In short, the only notable problem with the devices is the fact they’re necessary. For all the work Takis and Inovio have done to develop portable, battery powered and easy-to-use electroporation tools, Aurisicchio admits that convincing people to use them will be difficult, particularly in the low-resource environments most in need of vaccine supplies. “DNA is very stable compared to mRNA, but you need the electroporation,” he sighs. “You need a device. It’s not the classical vaccine you can use in any physician’s office. That’s the disadvantage.”
The search for solutions
Aegis Life thinks otherwise. The Entos Pharmaceuticals spinout is positioning its Fusogenix platform as a true ‘second-generation’ LNP-based gene delivery technology for getting DNA to its target without any extra tools. Whereas Pfizer and Moderna’s LNPs deliver their payloads thanks to ionisable cationic lipids that assume a positive charge (and therefore become toxic) in contact with cells, Aegis Life’s incorporate a fusion protein like those that occur naturally on viral vectors – only much smaller and stealthier.

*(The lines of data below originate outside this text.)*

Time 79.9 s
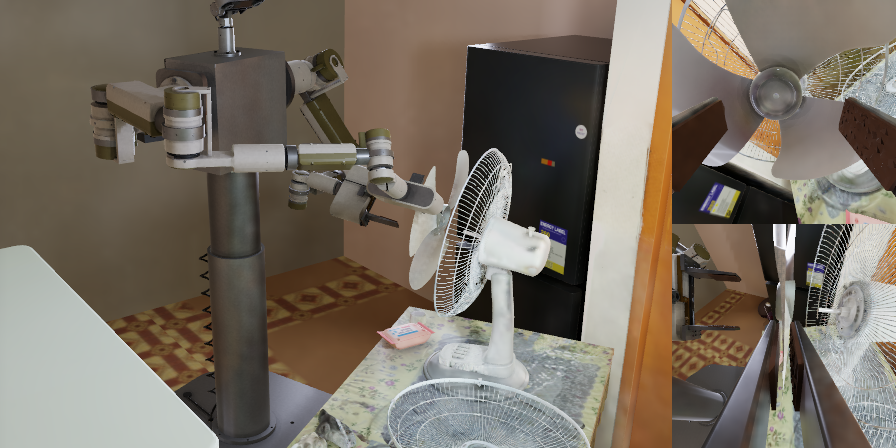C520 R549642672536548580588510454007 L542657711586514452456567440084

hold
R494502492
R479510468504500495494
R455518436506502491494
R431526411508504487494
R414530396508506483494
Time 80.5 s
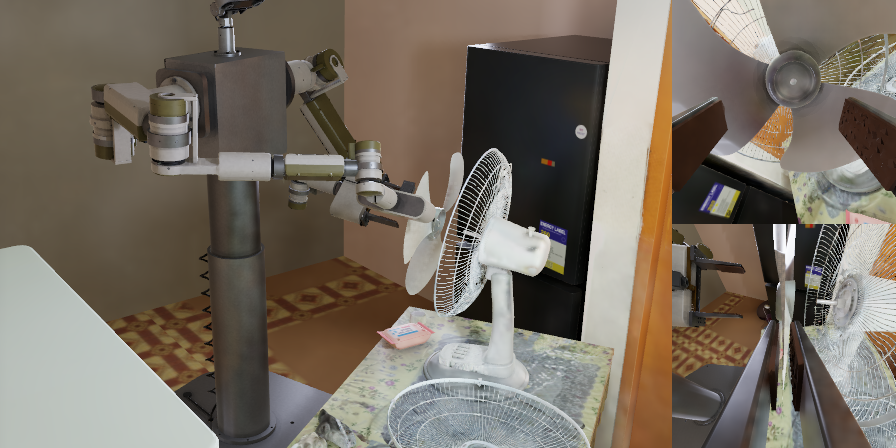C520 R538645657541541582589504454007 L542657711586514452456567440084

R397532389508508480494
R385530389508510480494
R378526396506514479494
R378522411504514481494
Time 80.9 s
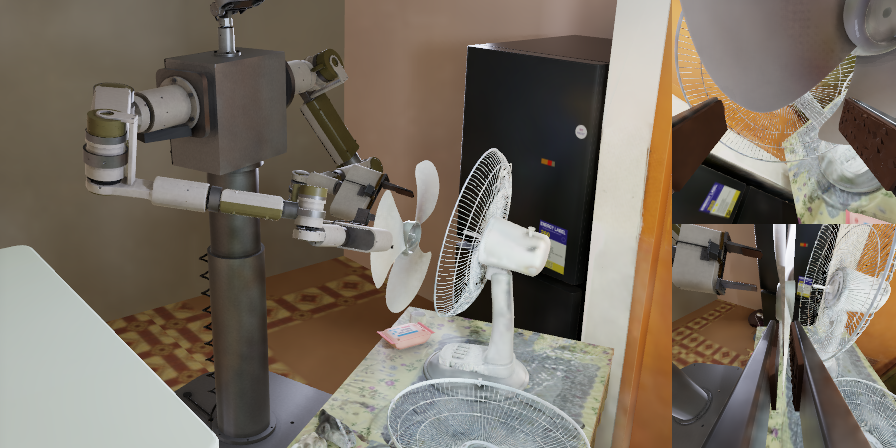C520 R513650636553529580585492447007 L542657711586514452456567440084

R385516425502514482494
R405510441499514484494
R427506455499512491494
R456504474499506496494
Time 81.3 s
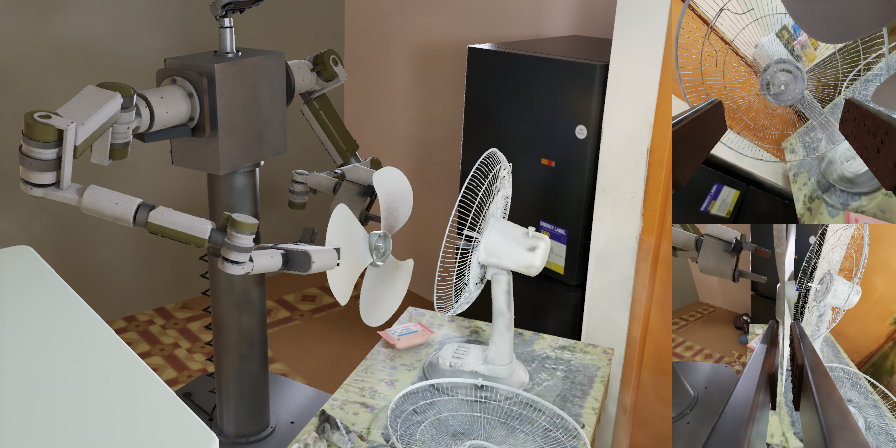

“We like LNPs,” says Jiang. “They have nice properties to encapsulate payloads and are much more flexible than viruses, but, with the positive charge on the surface, they basically barge into the cell by knocking down the door. That creates collateral damage and toxicity.” In the terms of that metaphor, viral vector vaccines use fusion proteins to carefully pick the locks on cells – not causing any harm, but leaving just enough evidence to convince the immune system to upgrade its security. Contrast Aegis Life’s fusion-associated transmembrane (FAST) protein – the only known fusion protein that doesn’t cause immunogenicity: it enters cells with a skeleton key.
As a result, the Fusogenix platform can be used to simultaneously deliver multiple genetic payloads (whether RNA or DNA) intramuscularly, systemically or orally – over and over again. Aegis Life has also found that, because its DNA survives and functions inside cells for two to three months – compared with the couple of days that injected mRNA takes to degrade – it can be used for single-shot vaccines without compromising the immune response.
Like all the approved vaccines, Aegis Life’s first formulation, which is moving into phase II trials, targets the spike protein. Following it up the pipeline, though, is a vaccine that delivers DNA encoding for the spike, envelope and membrane proteins. As almost all coronavirus mutations affect the spike protein, vaccine delivery systems that can multiplex in this way are likely to be variant proof.
“What we have, potentially, is a vaccine that only requires one dose, and that can be shipped at room temperature or in a refrigerator,” beams Jiang. “At room temperature, it will last for a month; and in a refrigerator, it will last for a year. It’s cheap, it's easy to distribute and it only requires one shot. That’s what we think the world needs right now.”
Developers of other DNA vaccine candidates would make the same claim. Aegis Life is working towards a vaccine that could be delivered via a single tablet within five years, but, in partnership with Merck, Canadian start-up Symvivo already has an oral DNA vaccine delivered by bacterial vectors in clinical trials. The next race, the one that might end the pandemic – and change what it means to be vaccinated – is just getting started.